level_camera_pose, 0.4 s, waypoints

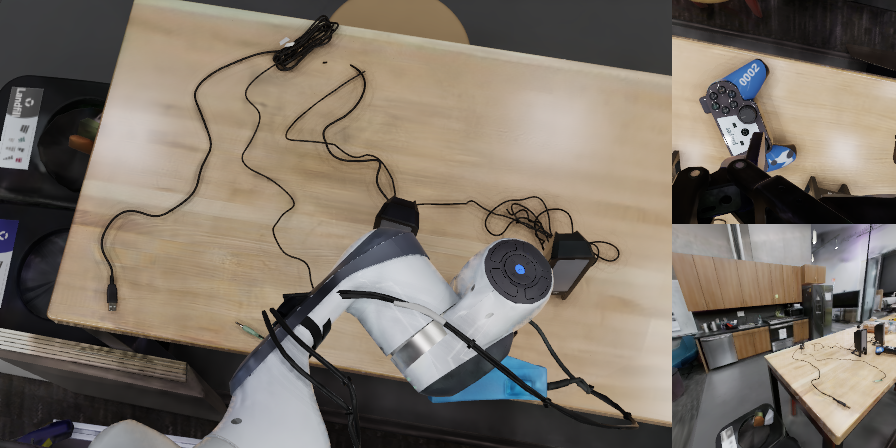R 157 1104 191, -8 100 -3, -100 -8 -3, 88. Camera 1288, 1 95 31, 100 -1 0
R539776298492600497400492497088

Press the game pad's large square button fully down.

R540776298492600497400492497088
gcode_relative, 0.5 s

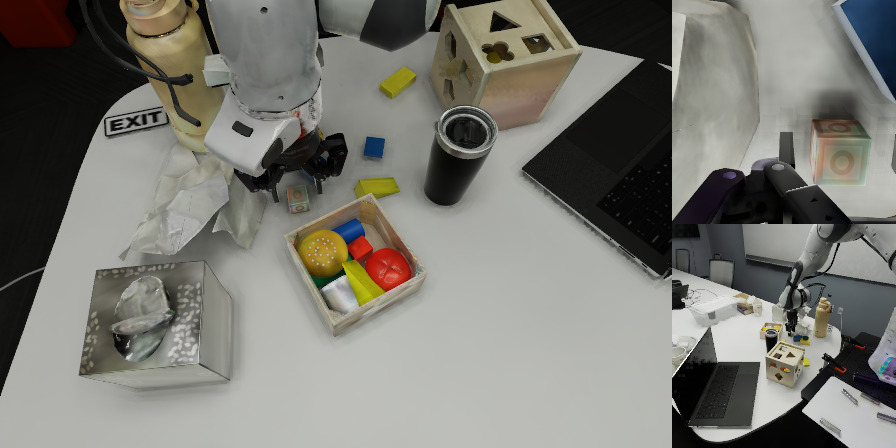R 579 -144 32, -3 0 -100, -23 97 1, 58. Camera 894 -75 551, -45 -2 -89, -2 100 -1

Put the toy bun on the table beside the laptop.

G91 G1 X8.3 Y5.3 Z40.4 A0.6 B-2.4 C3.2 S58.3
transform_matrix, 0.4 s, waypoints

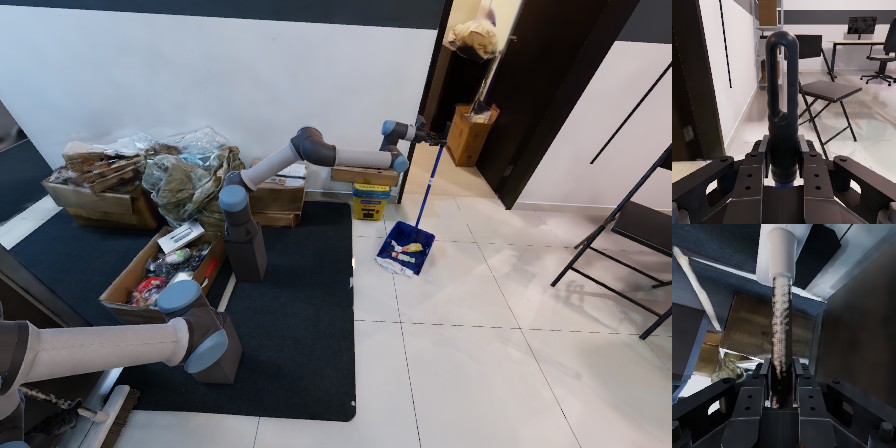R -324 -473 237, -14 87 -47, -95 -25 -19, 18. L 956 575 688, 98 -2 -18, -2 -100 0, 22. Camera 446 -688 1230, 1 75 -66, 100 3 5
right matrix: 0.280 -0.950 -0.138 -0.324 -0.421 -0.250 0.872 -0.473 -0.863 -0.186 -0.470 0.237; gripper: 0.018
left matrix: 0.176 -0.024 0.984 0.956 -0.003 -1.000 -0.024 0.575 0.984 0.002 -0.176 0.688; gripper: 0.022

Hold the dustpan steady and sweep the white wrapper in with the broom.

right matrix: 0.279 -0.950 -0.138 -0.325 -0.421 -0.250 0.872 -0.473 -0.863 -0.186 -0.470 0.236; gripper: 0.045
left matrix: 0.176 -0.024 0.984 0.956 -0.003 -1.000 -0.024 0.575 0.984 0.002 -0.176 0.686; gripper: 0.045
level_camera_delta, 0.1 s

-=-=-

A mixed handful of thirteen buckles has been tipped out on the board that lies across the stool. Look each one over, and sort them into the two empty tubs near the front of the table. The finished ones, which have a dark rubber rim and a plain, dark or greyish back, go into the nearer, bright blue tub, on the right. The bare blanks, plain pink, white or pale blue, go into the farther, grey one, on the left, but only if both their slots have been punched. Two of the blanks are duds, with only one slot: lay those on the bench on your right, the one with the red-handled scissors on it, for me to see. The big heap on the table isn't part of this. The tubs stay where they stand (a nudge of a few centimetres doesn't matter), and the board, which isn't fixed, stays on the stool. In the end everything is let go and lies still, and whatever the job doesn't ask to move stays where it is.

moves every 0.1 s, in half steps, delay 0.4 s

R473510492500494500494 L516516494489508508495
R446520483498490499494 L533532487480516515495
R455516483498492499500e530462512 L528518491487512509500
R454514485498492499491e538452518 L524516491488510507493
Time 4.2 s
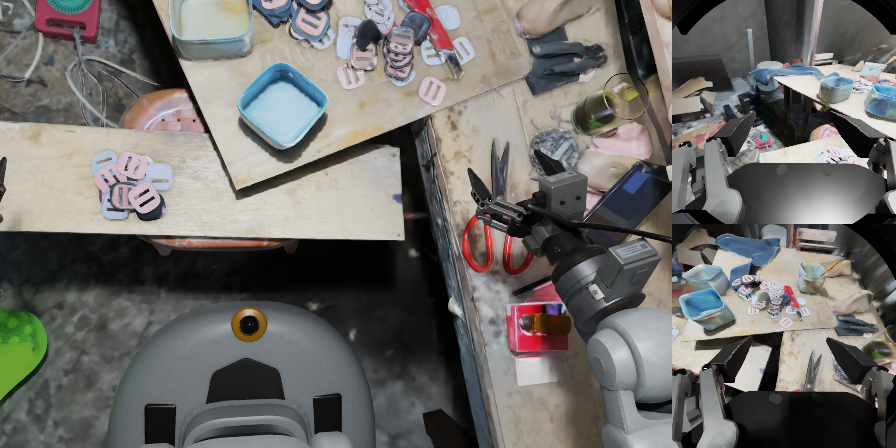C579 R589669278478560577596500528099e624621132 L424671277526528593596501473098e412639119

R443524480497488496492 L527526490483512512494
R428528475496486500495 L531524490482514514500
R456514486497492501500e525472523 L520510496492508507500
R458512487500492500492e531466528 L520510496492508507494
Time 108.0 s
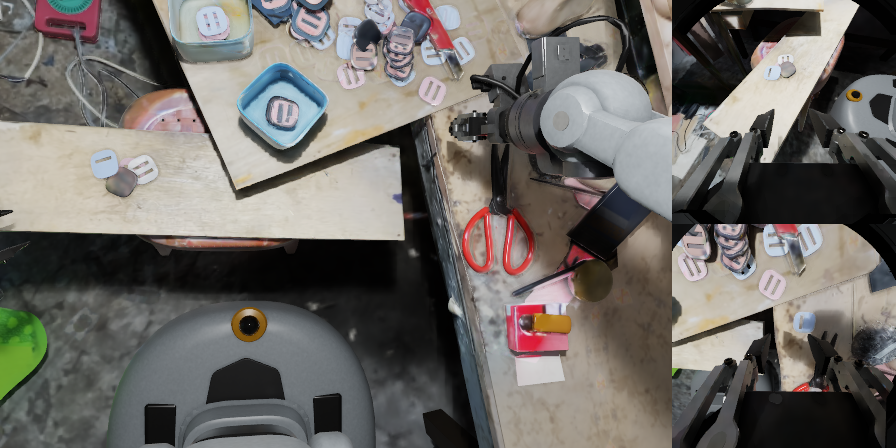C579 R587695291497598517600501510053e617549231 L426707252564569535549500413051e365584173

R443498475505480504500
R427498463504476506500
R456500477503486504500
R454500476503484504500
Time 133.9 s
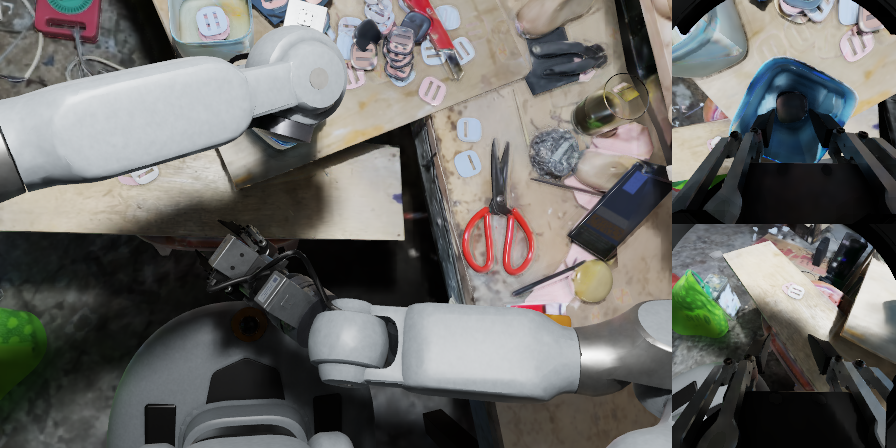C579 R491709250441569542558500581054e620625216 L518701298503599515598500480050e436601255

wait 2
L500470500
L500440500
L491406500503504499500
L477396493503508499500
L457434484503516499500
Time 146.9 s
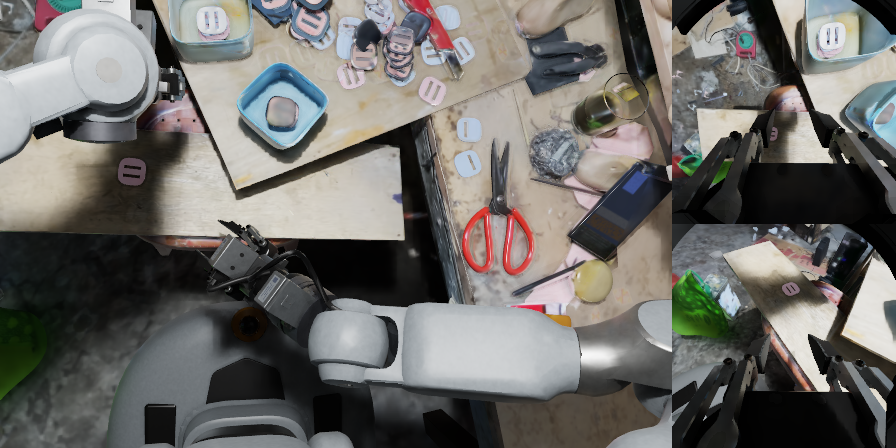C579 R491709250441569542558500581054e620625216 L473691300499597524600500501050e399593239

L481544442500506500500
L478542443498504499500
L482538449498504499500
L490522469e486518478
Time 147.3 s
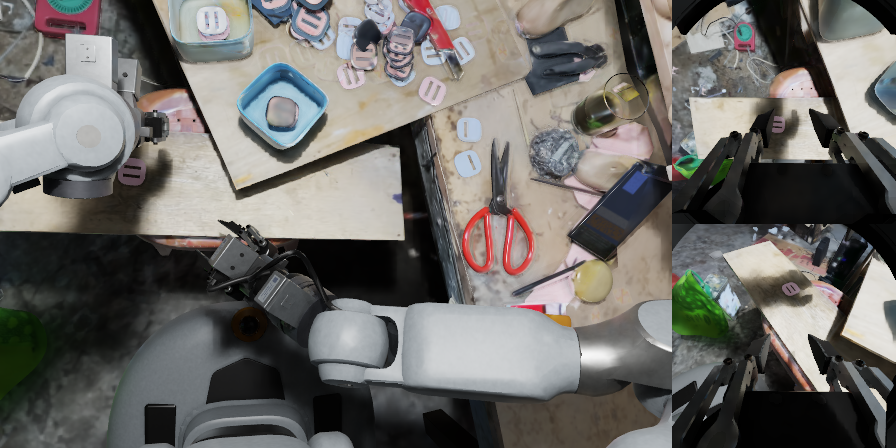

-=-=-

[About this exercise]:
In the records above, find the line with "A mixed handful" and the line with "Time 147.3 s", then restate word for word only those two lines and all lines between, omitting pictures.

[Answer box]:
A mixed handful of thirteen buckles has been tipped out on the board that lies across the stool. Look each one over, and sort them into the two empty tubs near the front of the table. The finished ones, which have a dark rubber rim and a plain, dark or greyish back, go into the nearer, bright blue tub, on the right. The bare blanks, plain pink, white or pale blue, go into the farther, grey one, on the left, but only if both their slots have been punched. Two of the blanks are duds, with only one slot: lay those on the bench on your right, the one with the red-handled scissors on it, for me to see. The big heap on the table isn't part of this. The tubs stay where they stand (a nudge of a few centimetres doesn't matter), and the board, which isn't fixed, stays on the stool. In the end everything is let go and lies still, and whatever the job doesn't ask to move stays where it is.

moves every 0.1 s, in half steps, delay 0.4 s

R473510492500494500494 L516516494489508508495
R446520483498490499494 L533532487480516515495
R455516483498492499500e530462512 L528518491487512509500
R454514485498492499491e538452518 L524516491488510507493
Time 4.2 s
C579 R589669278478560577596500528099e624621132 L424671277526528593596501473098e412639119

R443524480497488496492 L527526490483512512494
R428528475496486500495 L531524490482514514500
R456514486497492501500e525472523 L520510496492508507500
R458512487500492500492e531466528 L520510496492508507494
Time 108.0 s
C579 R587695291497598517600501510053e617549231 L426707252564569535549500413051e365584173

R443498475505480504500
R427498463504476506500
R456500477503486504500
R454500476503484504500
Time 133.9 s
C579 R491709250441569542558500581054e620625216 L518701298503599515598500480050e436601255

wait 2
L500470500
L500440500
L491406500503504499500
L477396493503508499500
L457434484503516499500
Time 146.9 s
C579 R491709250441569542558500581054e620625216 L473691300499597524600500501050e399593239

L481544442500506500500
L478542443498504499500
L482538449498504499500
L490522469e486518478
Time 147.3 s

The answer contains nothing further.